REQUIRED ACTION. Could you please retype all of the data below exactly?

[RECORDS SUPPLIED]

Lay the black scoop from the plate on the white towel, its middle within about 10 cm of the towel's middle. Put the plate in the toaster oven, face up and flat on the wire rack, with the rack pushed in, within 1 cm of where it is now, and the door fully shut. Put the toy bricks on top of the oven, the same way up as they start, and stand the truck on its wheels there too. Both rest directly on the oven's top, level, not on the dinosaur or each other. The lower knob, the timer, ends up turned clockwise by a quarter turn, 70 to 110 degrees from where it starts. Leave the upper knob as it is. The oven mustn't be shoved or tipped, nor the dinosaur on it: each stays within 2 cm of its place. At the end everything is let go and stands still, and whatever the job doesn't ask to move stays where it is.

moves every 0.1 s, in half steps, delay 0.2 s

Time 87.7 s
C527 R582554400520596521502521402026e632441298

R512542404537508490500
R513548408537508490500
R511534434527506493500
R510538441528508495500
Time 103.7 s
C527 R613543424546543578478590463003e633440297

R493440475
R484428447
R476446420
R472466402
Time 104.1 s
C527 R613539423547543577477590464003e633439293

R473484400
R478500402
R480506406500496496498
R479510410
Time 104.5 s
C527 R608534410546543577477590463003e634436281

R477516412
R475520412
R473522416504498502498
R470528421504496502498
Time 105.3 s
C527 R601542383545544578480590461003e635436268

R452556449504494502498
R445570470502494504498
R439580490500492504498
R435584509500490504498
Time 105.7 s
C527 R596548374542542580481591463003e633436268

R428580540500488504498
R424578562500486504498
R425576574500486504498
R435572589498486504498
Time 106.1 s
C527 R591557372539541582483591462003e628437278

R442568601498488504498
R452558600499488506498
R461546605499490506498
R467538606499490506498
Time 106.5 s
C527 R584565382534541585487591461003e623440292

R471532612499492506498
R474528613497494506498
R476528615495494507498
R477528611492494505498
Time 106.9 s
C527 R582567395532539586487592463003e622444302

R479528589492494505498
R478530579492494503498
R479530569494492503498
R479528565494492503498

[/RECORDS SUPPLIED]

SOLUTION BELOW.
Lay the black scoop from the plate on the white towel, its middle within about 10 cm of the towel's middle. Put the plate in the toaster oven, face up and flat on the wire rack, with the rack pushed in, within 1 cm of where it is now, and the door fully shut. Put the toy bricks on top of the oven, the same way up as they start, and stand the truck on its wheels there too. Both rest directly on the oven's top, level, not on the dinosaur or each other. The lower knob, the timer, ends up turned clockwise by a quarter turn, 70 to 110 degrees from where it starts. Leave the upper knob as it is. The oven mustn't be shoved or tipped, nor the dinosaur on it: each stays within 2 cm of its place. At the end everything is let go and stands still, and whatever the job doesn't ask to move stays where it is.

moves every 0.1 s, in half steps, delay 0.2 s

Time 87.7 s
C527 R582554400520596521502521402026e632441298

R512542404537508490500
R513548408537508490500
R511534434527506493500
R510538441528508495500
Time 103.7 s
C527 R613543424546543578478590463003e633440297

R493440475
R484428447
R476446420
R472466402
Time 104.1 s
C527 R613539423547543577477590464003e633439293

R473484400
R478500402
R480506406500496496498
R479510410
Time 104.5 s
C527 R608534410546543577477590463003e634436281

R477516412
R475520412
R473522416504498502498
R470528421504496502498
Time 105.3 s
C527 R601542383545544578480590461003e635436268

R452556449504494502498
R445570470502494504498
R439580490500492504498
R435584509500490504498
Time 105.7 s
C527 R596548374542542580481591463003e633436268

R428580540500488504498
R424578562500486504498
R425576574500486504498
R435572589498486504498
Time 106.1 s
C527 R591557372539541582483591462003e628437278

R442568601498488504498
R452558600499488506498
R461546605499490506498
R467538606499490506498
Time 106.5 s
C527 R584565382534541585487591461003e623440292

R471532612499492506498
R474528613497494506498
R476528615495494507498
R477528611492494505498
Time 106.9 s
C527 R582567395532539586487592463003e622444302

R479528589492494505498
R478530579492494503498
R479530569494492503498
R479528565494492503498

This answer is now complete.